Heh. Funnily enough, last night I woke up in a sweat, screaming at the top of my lungs and once I'd finished scream,ing, started hyperventilating, wouldn't let Connor touch me or come near me, was shaking like crazy and yet... I have no idea why... Could this possibly to do with the abrupt stopping of meds? Maybe... I don't know... But anyways, I woke Connor up, luckily didn't wake up the rest of his family *phew* but I just... I was shaking and hyperventilating and squirming to get away from Connor and - I'm not sure - but I think I saw the face of the guy that raped me the first time... I don't know though, I just remember having a flashback after screaming, so I don't know if I felt it was him pinning me down, hence why I wouldn't let Connor touch me. I have nooooo idea at all...

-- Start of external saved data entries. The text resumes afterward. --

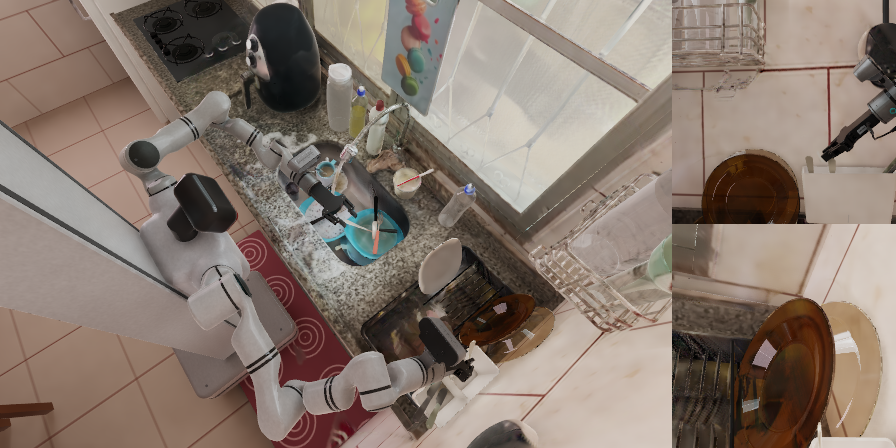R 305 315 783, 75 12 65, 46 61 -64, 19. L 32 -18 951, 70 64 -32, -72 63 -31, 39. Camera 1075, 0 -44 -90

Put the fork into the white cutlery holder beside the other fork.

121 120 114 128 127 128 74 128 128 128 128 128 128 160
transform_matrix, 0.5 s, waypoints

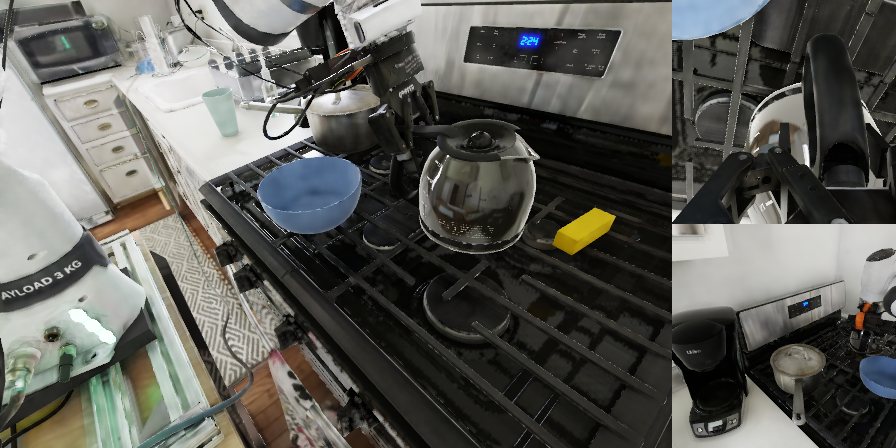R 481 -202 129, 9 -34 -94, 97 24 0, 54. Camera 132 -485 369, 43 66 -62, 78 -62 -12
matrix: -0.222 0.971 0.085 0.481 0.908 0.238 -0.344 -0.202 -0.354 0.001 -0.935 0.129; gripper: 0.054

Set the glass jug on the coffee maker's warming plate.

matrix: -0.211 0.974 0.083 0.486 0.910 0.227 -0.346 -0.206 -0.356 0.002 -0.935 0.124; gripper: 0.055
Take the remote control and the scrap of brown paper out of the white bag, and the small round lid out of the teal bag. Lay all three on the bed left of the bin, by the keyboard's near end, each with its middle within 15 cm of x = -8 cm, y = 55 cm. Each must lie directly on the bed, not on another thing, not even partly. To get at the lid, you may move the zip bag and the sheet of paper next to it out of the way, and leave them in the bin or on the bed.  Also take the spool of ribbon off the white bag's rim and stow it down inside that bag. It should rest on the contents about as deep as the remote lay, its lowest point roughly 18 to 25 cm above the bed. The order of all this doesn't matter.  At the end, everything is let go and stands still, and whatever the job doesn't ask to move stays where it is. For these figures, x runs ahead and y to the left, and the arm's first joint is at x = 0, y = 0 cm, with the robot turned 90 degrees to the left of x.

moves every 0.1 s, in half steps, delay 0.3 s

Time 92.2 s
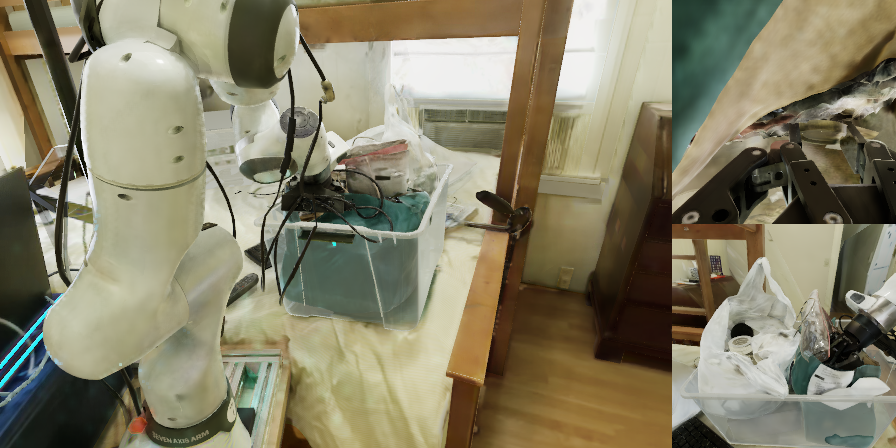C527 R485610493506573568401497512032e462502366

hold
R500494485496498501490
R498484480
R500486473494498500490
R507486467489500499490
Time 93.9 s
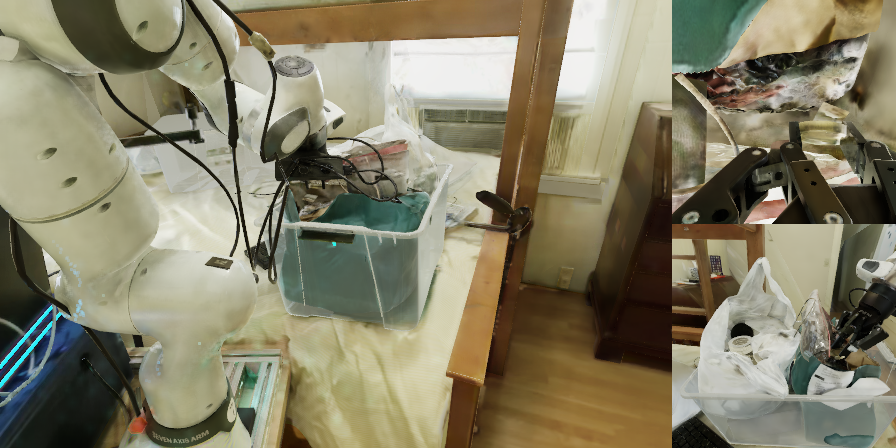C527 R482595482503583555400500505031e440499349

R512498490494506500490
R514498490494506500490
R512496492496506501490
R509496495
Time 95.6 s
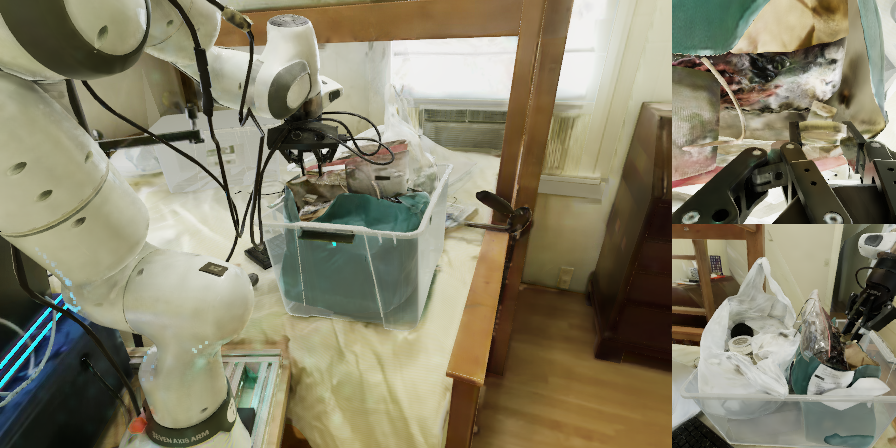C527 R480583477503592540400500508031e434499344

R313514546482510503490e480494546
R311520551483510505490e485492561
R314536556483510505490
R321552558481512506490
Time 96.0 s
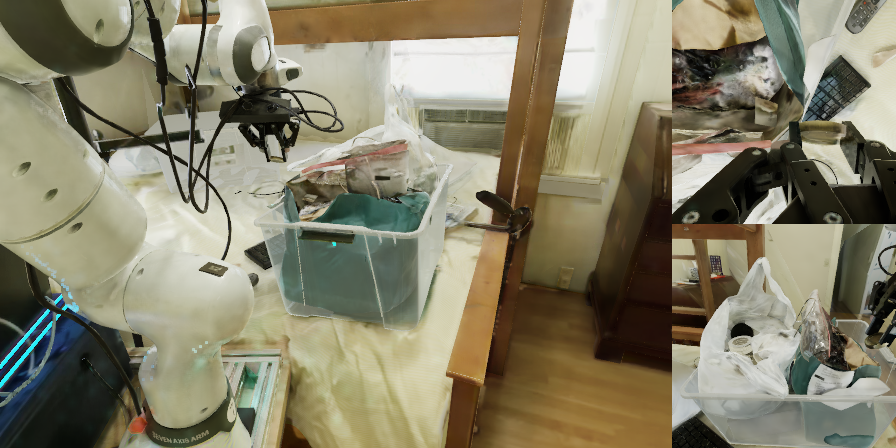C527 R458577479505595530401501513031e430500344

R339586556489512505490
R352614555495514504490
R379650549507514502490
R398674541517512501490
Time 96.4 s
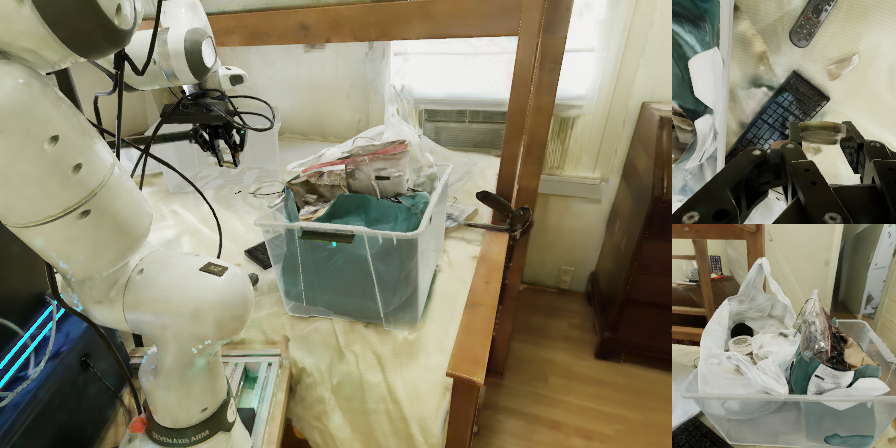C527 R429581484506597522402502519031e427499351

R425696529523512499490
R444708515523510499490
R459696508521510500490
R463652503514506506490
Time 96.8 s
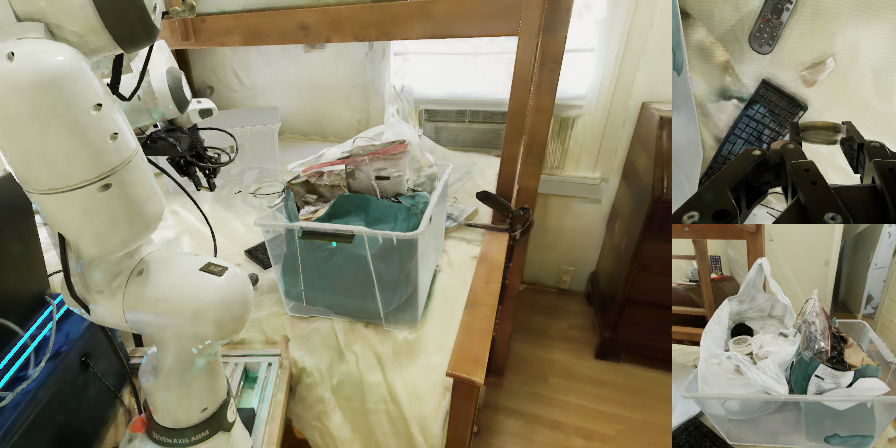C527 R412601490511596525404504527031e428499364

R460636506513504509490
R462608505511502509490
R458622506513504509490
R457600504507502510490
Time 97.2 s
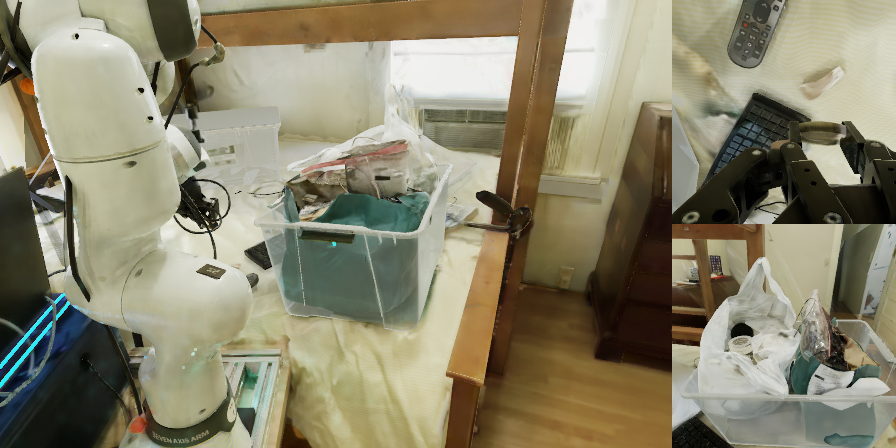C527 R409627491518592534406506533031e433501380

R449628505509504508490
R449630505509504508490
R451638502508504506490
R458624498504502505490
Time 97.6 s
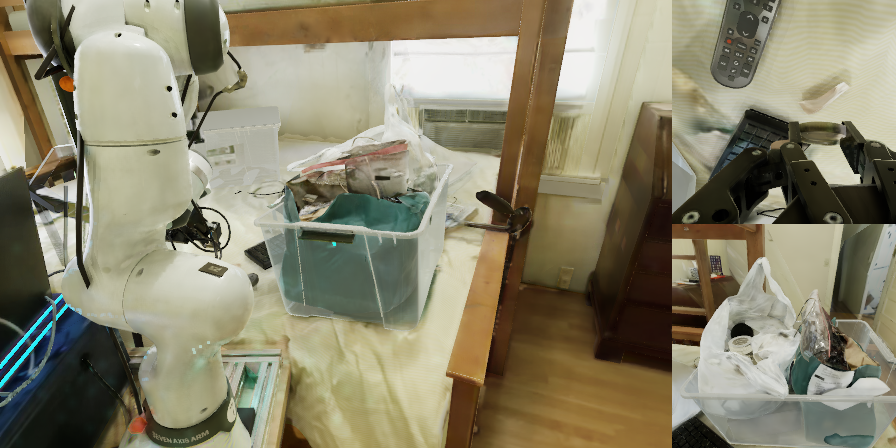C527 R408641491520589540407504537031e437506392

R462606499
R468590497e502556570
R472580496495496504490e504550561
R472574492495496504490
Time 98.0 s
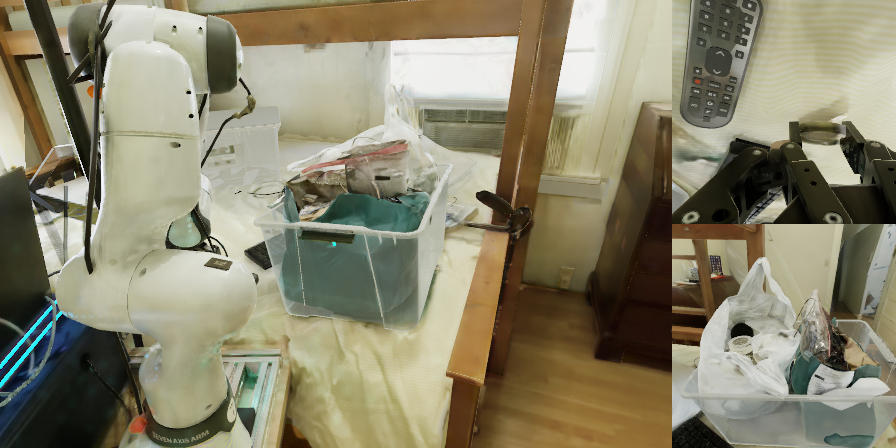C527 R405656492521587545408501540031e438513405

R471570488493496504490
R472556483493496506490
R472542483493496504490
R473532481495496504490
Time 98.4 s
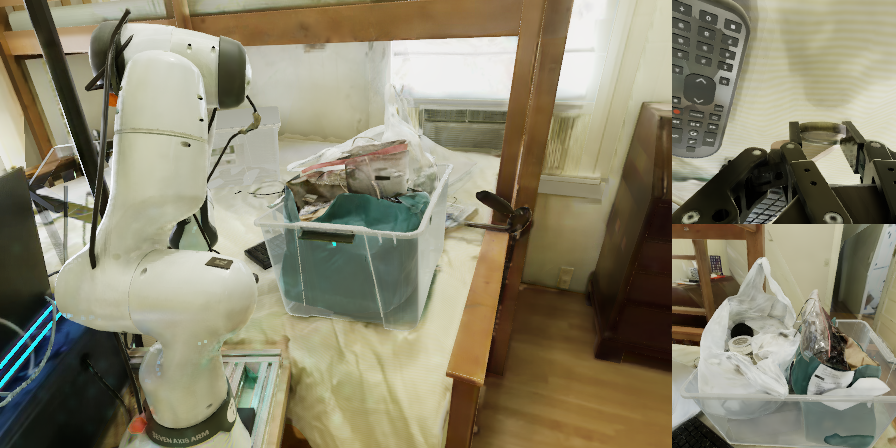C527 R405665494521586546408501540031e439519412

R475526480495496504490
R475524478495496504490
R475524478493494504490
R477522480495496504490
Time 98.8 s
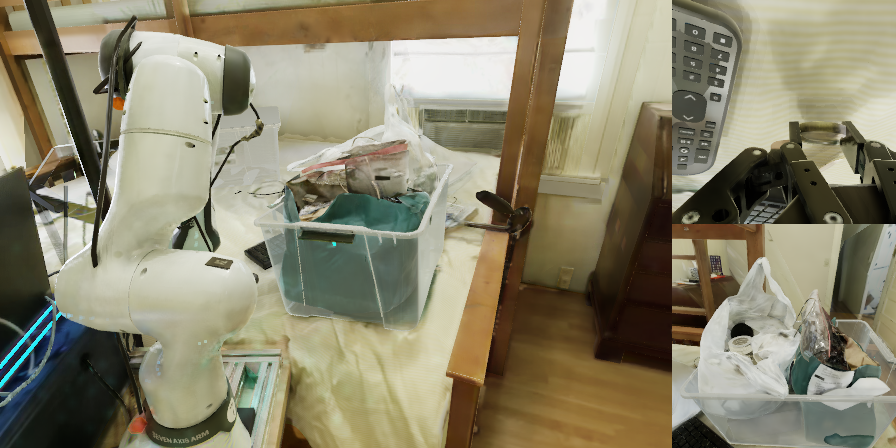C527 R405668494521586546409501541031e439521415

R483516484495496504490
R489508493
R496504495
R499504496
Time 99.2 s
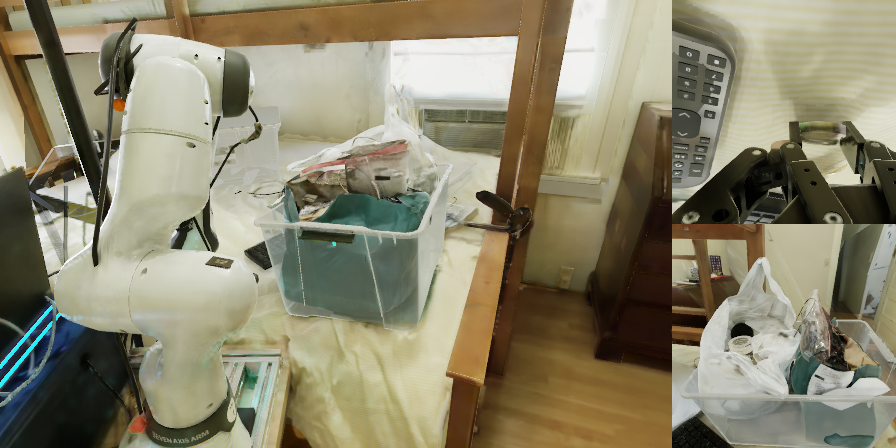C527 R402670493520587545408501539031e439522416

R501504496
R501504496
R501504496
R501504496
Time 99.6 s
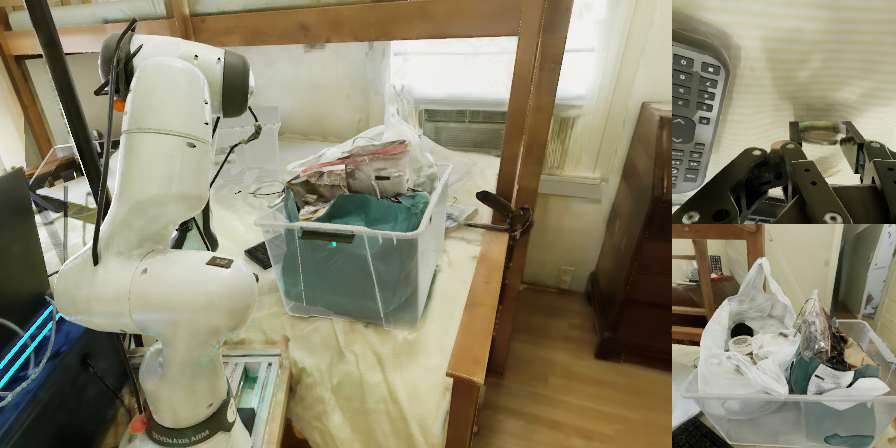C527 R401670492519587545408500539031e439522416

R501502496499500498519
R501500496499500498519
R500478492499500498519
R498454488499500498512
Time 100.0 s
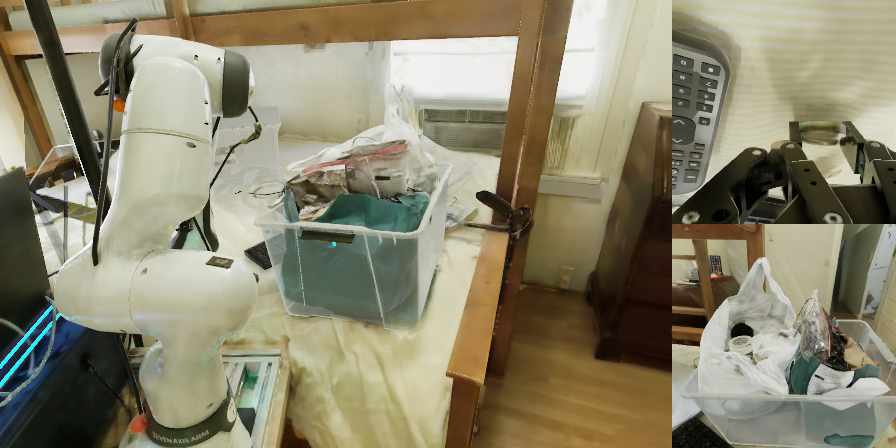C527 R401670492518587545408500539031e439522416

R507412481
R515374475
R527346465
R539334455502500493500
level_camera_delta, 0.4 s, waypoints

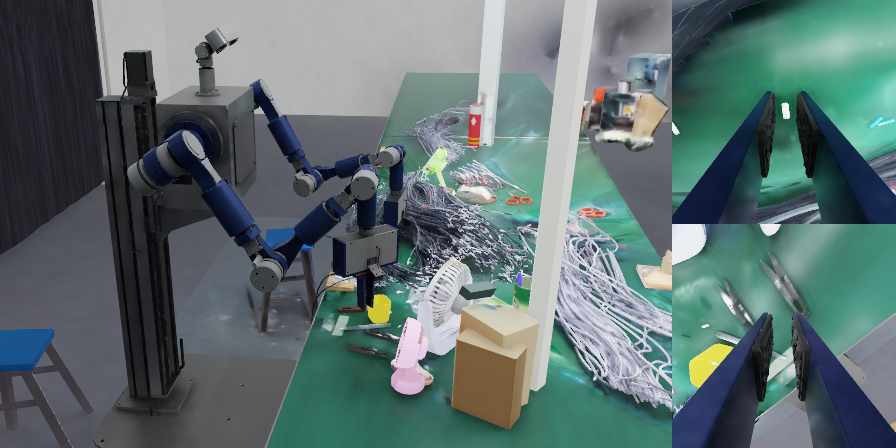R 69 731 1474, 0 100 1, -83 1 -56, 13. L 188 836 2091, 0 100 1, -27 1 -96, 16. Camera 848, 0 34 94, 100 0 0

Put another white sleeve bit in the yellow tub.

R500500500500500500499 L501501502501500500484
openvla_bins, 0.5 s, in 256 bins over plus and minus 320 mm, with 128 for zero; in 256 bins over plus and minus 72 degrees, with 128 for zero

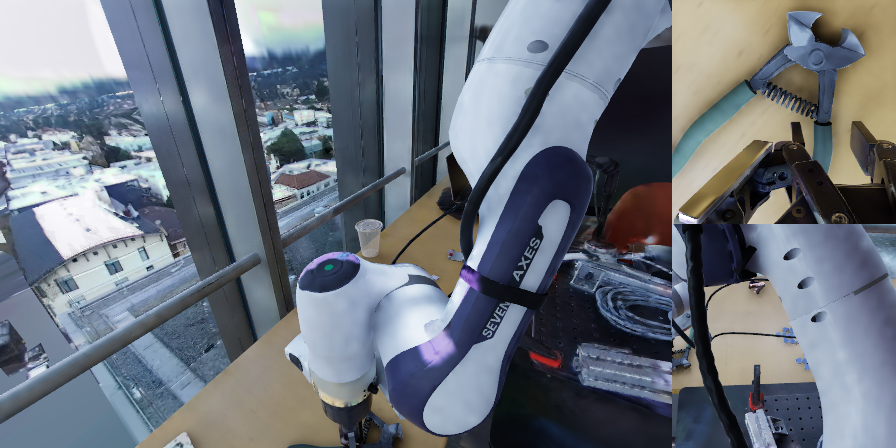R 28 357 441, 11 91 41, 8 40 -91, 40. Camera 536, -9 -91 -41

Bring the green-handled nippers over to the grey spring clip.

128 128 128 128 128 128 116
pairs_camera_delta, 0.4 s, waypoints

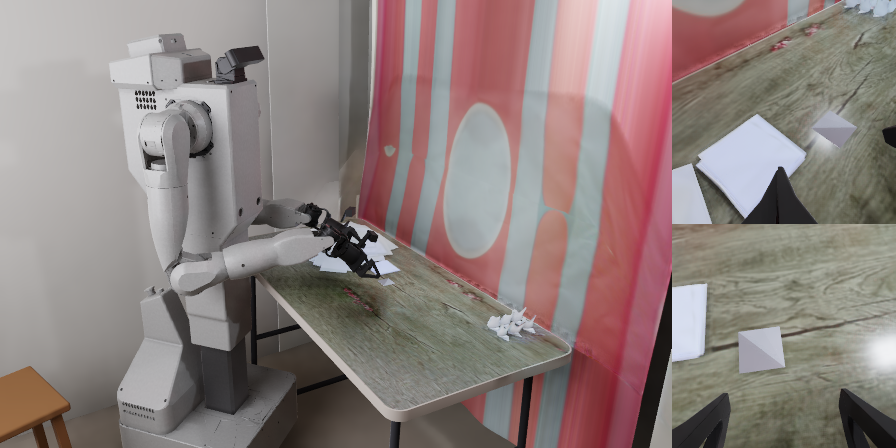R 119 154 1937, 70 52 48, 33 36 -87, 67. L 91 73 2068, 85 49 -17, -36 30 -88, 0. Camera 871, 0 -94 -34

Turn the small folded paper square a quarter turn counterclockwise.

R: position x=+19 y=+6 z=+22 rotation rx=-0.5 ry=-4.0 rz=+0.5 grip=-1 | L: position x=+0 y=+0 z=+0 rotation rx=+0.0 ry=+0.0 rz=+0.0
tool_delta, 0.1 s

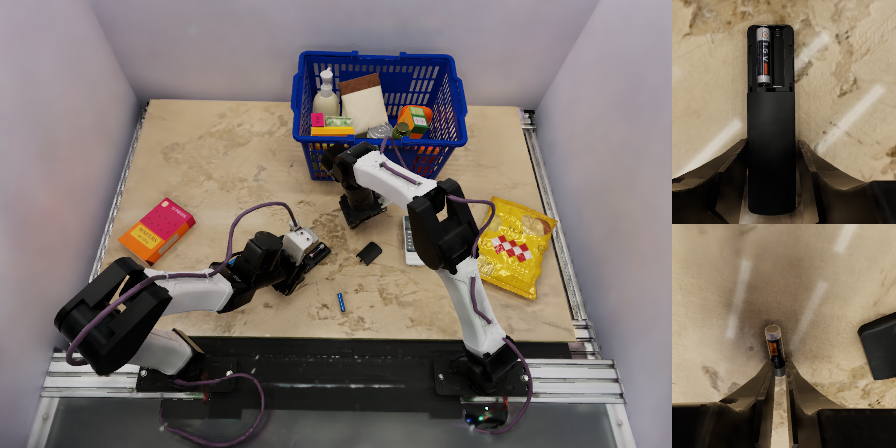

I went to the drs this morning and she said not to worry about it for now, but if it happens again then go back and she'll figure something out for me. She seems quite nice, so... Yeah...I didn't know there was such a thing as sleep restricting, to help with sleep... I've never had that suggested to me before... Maybe it'd be a good idea.
Heh. I'll tell Connor to leave the diagnosing to the professionals, and I'm going to pick up my meds at about 3. Let's hope it all goes well... I have no idea why I don't have a pdoc, guess my GP never thought it was bad enough for me to need one?